Don Anselmo vio en ese momento su oportunidad para sacar el tema por el cual se había desplazado hasta la Casona. Si conseguía solucionar este punto, el resto sería pan comido.

- Y esos motivos han de ver con Raimundo Ulloa, ¿me equivoco? -. La sola expresión del rostro de ella le confirmó que no había errado el tiro al efectuar tal afirmación. – Estoy en lo cierto, como suponía… ¿Por qué no me cuenta lo que pasó realmente entre ustedes dos? Considéreme un amigo con el que descargar su pena -.

Ella le miró de medio lado, queriendo parecer indiferente y ocultando ese dolor que amenazaba con asomar, descubriéndola ante Don Anselmo.

- ¿Pena dice? -, se carcajeó con desprecio. - ¿Qué le hace suponer que ese maldito posadero me causa algún penar? -.

El cura la miró comprensivo. – Me lo dicen sus ojos, Doña Francisca. Y ellos no son capaces de silenciar la verdad -.

Apartó la mirada nerviosa. Visiblemente azorada. Retorciendo sus manos en un gesto más que revelador. Reacia aun así a hablar de sus sentimientos. Siempre había ocultado su latente amor por Raimundo y el miedo que le causaba revelarle la verdad. ¡No se la merecía! Por haberla abandonado, a ella y a su hijo. No se la merecía… pensó mientras sus ojos se cargaban de lágrimas. Y sin embargo, ansiaba contárselo. Hacerle partícipe de ello. Pero el temor a que él la odiara aún con más intensidad que ahora, refrenaba esos impulsos.

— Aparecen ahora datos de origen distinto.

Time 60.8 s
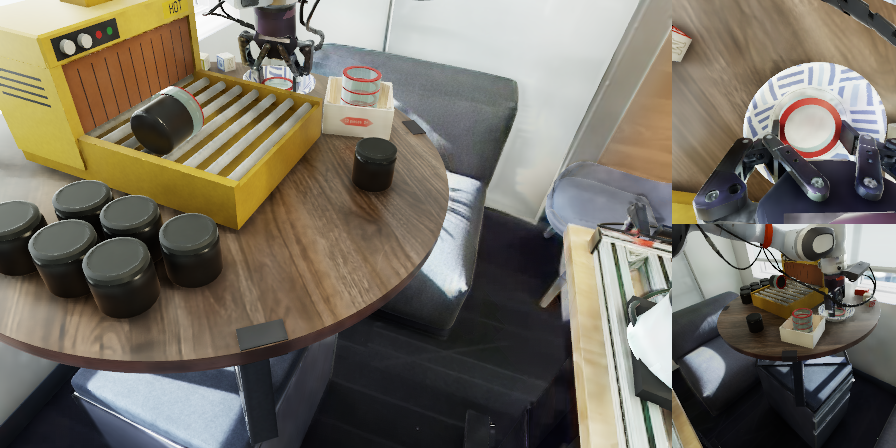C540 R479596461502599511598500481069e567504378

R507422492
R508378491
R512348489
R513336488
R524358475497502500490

- Lo que usted me revele, no saldrá nunca de estas cuatro paredes. Se lo prometo -. Don Anselmo apoyó los brazos sobre la mesa y enlazó las manos. – Pero necesito conocer la verdad para poder prestarle ayuda -.

Francisca le miró. - ¿Y por qué habría de ayudarme? ¿Qué busca a cambio de ello? -.

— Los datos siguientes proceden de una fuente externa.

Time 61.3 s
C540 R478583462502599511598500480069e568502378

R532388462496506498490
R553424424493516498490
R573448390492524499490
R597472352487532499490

- ¿Por qué piensa que ha de existir un motivo oculto para ofrecerle mi apoyo? Nada hay en mi, más que el deseo de ayudar a dos buenas personas -. La miró con detenimiento y sonrió levemente ante la expresión de ella. – Sí, no me mire de esa manera. Por más que intente ocultarlo, sé que bajo esa capa de orgullo y dureza se esconde un corazón bondadoso que solo desea que lo quieran -.

Deseaba que se abriera al fin y mostrara sus verdaderos sentimientos. Sonrió con satisfacción al comprobar que ella finalmente, comenzaba a hablar.

- Raimundo y yo nos amábamos. Desde niños. Desde siempre. O… o al menos eso era lo que yo creía -. Se levantó de la silla, dándole la espalda. – Después de jurarme una y mil veces que me quería, prefirió casarse con otra por dinero y despreciarme -. Lo encaró con lágrimas en los ojos. – Fin de la historia -.

Don Anselmo se levantó y fue hacia ella. Tomando sus manos entre las suyas. 

- ¿Fin de la historia? ¿Está segura de ello, Doña Francisca? -.

- ¿Qué quiere decir? -. Frunció el ceño.

- No se haga la ingenua conmigo -. Le amonestó con visible ternura. - ¿Usted todavía le ama? -.

¿Amarle? ¡Más que a su propia vida! Esa era la condena que cargaba sobre su espalda y que la torturaba incesantemente al saber no correspondido ese amor. ¿Cómo seguir amando a alguien que te ha causado tanto dolor? Ante los ojos de los demás se mostraría como una mujer débil y dependiente por seguir queriendo a la persona que la abandonó.

- ¿Qué más da lo que yo sienta, padre? -. Se soltó de sus manos y se encaminó de nuevo hasta la silla, tomando asiento. – Raimundo me desprecia -. Un intenso dolor impregnó sus palabras. Pero rápidamente, recuperó la compostura que había perdido durante aquellos minutos eternos. – Vuelvo a pedirle que se olvide de todo este asunto. Y por favor, le rogaría que ahora me dejara sola -.

No había más que hablar. Y sin embargo, aquella conversación había revelado mucho más de lo que él esperaba. Con una leve inclinación de cabeza, se despidió de ella dejándola sumida en su propio infierno particular. El mismo que había vislumbrado en Raimundo la noche anterior. Y del que él pensaba sacarlos a ambos, costase lo que costase.